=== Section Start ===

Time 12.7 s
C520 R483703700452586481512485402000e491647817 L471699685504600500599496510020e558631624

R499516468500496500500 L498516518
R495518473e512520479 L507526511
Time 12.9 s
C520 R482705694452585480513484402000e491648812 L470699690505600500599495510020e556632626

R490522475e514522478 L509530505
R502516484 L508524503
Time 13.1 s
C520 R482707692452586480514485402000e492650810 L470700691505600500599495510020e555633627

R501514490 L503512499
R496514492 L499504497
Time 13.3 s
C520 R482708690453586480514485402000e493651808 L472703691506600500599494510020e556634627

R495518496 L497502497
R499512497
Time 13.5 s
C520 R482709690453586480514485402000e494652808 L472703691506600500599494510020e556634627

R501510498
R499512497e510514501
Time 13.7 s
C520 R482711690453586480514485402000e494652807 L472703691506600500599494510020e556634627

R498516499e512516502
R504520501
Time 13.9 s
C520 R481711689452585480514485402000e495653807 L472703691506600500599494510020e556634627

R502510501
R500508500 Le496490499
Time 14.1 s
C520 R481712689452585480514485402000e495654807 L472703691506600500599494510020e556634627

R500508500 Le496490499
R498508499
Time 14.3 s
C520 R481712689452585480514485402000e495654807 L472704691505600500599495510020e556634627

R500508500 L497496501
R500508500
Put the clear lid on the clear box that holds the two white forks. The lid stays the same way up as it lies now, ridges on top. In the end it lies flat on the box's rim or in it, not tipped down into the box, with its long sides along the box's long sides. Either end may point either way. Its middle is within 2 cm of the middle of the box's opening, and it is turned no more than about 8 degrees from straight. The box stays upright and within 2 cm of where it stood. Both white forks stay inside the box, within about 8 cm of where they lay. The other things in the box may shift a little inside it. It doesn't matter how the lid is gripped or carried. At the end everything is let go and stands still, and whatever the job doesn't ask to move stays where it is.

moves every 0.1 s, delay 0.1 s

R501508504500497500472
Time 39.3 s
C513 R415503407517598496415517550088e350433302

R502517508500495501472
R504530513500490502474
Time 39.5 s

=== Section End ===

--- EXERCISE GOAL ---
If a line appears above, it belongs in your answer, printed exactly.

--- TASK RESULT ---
Time 12.7 s
C520 R483703700452586481512485402000e491647817 L471699685504600500599496510020e558631624

R499516468500496500500 L498516518
R495518473e512520479 L507526511
Time 12.9 s
C520 R482705694452585480513484402000e491648812 L470699690505600500599495510020e556632626

R490522475e514522478 L509530505
R502516484 L508524503
Time 13.1 s
C520 R482707692452586480514485402000e492650810 L470700691505600500599495510020e555633627

R501514490 L503512499
R496514492 L499504497
Time 13.3 s
C520 R482708690453586480514485402000e493651808 L472703691506600500599494510020e556634627

R495518496 L497502497
R499512497
Time 13.5 s
C520 R482709690453586480514485402000e494652808 L472703691506600500599494510020e556634627

R501510498
R499512497e510514501
Time 13.7 s
C520 R482711690453586480514485402000e494652807 L472703691506600500599494510020e556634627

R498516499e512516502
R504520501
Time 13.9 s
C520 R481711689452585480514485402000e495653807 L472703691506600500599494510020e556634627

R502510501
R500508500 Le496490499
Time 14.1 s
C520 R481712689452585480514485402000e495654807 L472703691506600500599494510020e556634627

R500508500 Le496490499
R498508499
Time 14.3 s
C520 R481712689452585480514485402000e495654807 L472704691505600500599495510020e556634627

R500508500 L497496501
R500508500
Put the clear lid on the clear box that holds the two white forks. The lid stays the same way up as it lies now, ridges on top. In the end it lies flat on the box's rim or in it, not tipped down into the box, with its long sides along the box's long sides. Either end may point either way. Its middle is within 2 cm of the middle of the box's opening, and it is turned no more than about 8 degrees from straight. The box stays upright and within 2 cm of where it stood. Both white forks stay inside the box, within about 8 cm of where they lay. The other things in the box may shift a little inside it. It doesn't matter how the lid is gripped or carried. At the end everything is let go and stands still, and whatever the job doesn't ask to move stays where it is.

moves every 0.1 s, delay 0.1 s

R501508504500497500472
Time 39.3 s
C513 R415503407517598496415517550088e350433302

R502517508500495501472
R504530513500490502474
Time 39.5 s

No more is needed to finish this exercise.